4.3 For the purposes of this analysis, six locations have been selected to compare a range of climates covering different areas of Scotland including inland, coastal and island locations. Figure 3 shows which locations have been selected for this comparison[3]:

Graph showing the average monthly temperature for monitoring stations in Lerwick, Wick Airport, Stornoway Airport, Braemar, Tiree, and Paisley. These show the highest summer temperatures in Paisley and the lower summer temperatures in Lerwick.

Figure 3: Locations in Scotland, selected locations labelled

4.4 The data analysed covers a 10-year sample period from 2010 to 2019 (2020 data is currently provisional and therefore has been excluded). Figure 4 and Table 4 show the 10-year average of the peak temperatures recorded for each month at each selected location.

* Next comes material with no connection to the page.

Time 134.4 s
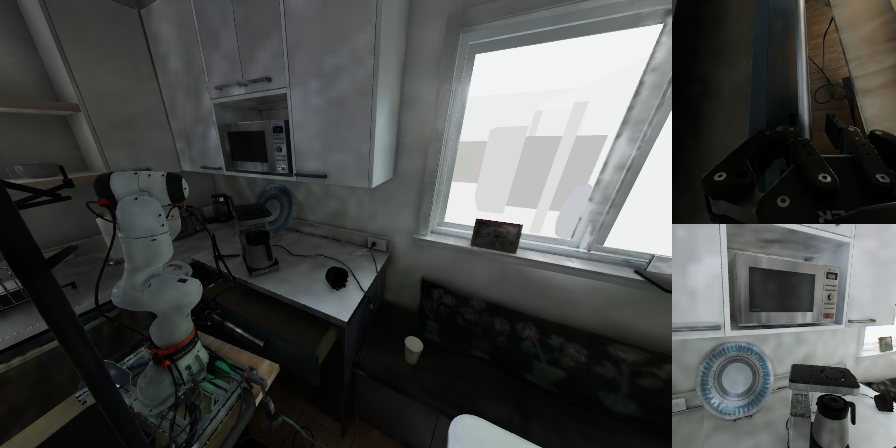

Graph showing the percentage overheating hours for a range of the dual aspect flat reported in Figure 1 and 2 when assessed against CIBSE TM59 Criteria, modelling to additional scenarios – use of glazing with a g-value on 0.7 and modelling using CIBSE TM52 category 1 criteria (which assumes the presence of vulnerable occupants). This show that the dwelling type exceeds the limiting criterion of 3% of the occupied hours over the summer period. The extent it is exceeded is less than 0.5% higher for the G-value example and just over 1% higher for the category 1 example.

Figure 4: Average monthly maximum temperature (Tmax) data for sample 10-year period (2010-2019)
Table 4: Average monthly maximum temperature (Tmax) data for the sample 10-year period (2010-2019)
Month Tiree Paisley Stornoway Braemar Wick Lerwick
Jan 7.7 6.5 7.2 4.3 6.1 5.8
Feb 7.8 7.6 7.6 5.2 7.0 6.0
Mar 8.9 9.7 8.7 7.4 8.4 7.0
Apr 10.8 12.9 10.7 10.3 10.1 8.5
May 13.1 15.9 12.6 13.7 12.1 10.7
Jun 15.1 18.5 14.8 16.2 14.5 12.7
Jul 16.4 19.9 16.7 18.3 16.5 14.6
Aug 16.8 18.8 16.2 16.9 16.2 14.7
Sep 15.1 16.7 14.7 15.0 14.7 13.1
Oct 12.9 13.2 12.3 11.3 12.1 10.8
Nov 10.0 9.2 9.3 7.0 8.7 8.0
Dec 8.7 7.5 8.0 5.5 7.0 6.8

4.5 Figure 4 and Table 4 show that the average peak temperatures recorded in Paisley are the warmest of those selected from March to October; for six months of the year this is at least 1.5°C hotter than the next warmest location.

4.6 The most northerly location, Lerwick, has the lowest average peak temperature, which is approximately 2°C lower during the summer months than the next most northerly location, Wick; and is cooler than Paisley by approximately 5°C during the summer.

4.7 The coastal and island locations of Tiree, Stornoway and Wick all have similar average peak temperatures during the summer months, with less than 1°C difference between them. These locations are at least 2°C cooler than Paisley during the summer.

4.8 The overheating analysis presented in Section 3 is based on Glasgow weather data. Given that the average peak temperatures are greatest for Paisley/Glasgow in Table 4, it would reasonable to expect that risk of overheating in new homes is similar or lower in at least most of the rest of Scotland assuming that Paisley/Glasgow continues to have the highest peak temperature in the future. This further suggests that the mitigation measures proposed for Glasgow should be suitable for controlling the risk of overheating for at least most other locations as well.